Artists discuss the 13 records that shaped their lives

3. John ColtraneA Love Supreme

This Coltrane album was the first jazz album I ever bought, and I hate to admit this, but I bought it for the cover because I thought it was such a sick picture of him. I thought it had to be good because he looked so militant on it, with his suit and dour expression. At the time, I didn’t know shit about jazz. I had read about how Coltrane was meant to be the one to go to, but I actually got into saxophone through luddite sax players like those in Psychedelic Furs or Theatre Of Hate. I didn’t gravitate towards jazz first, I gravitated towards sax first through these post punk bands, which in hindsight is sort of tasteless!

How old were you when you started playing saxophone? And why did you end up picking it up?

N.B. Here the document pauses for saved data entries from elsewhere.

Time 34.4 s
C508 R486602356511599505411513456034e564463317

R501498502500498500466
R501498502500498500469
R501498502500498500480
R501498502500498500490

I was probably 15, and it was probably because of those bands I just mentioned. My father was a clarinet player and my grandfather was a saxophone player. The point at which I knew I was connected to music was when I was four or five and my parents went to Ireland. It was the only time I ever met my grandfather. He used to be a saxophone player in a jazz band in Ireland, but he had an industrial accident and lost his arm, which meant he couldn’t play the sax. I vividly remember that me and maybe three of my cousins were in the lounge of his house and he suddenly opened this box with this golden gleaming instrument in it – his saxophone. He said to us that whoever could get a note from it could have it, and I was the only one that got a note. But then he laughed and said he was just joking. I was heartbroken, crying my eyes out. I really trace my connection to sax and to music back to that room.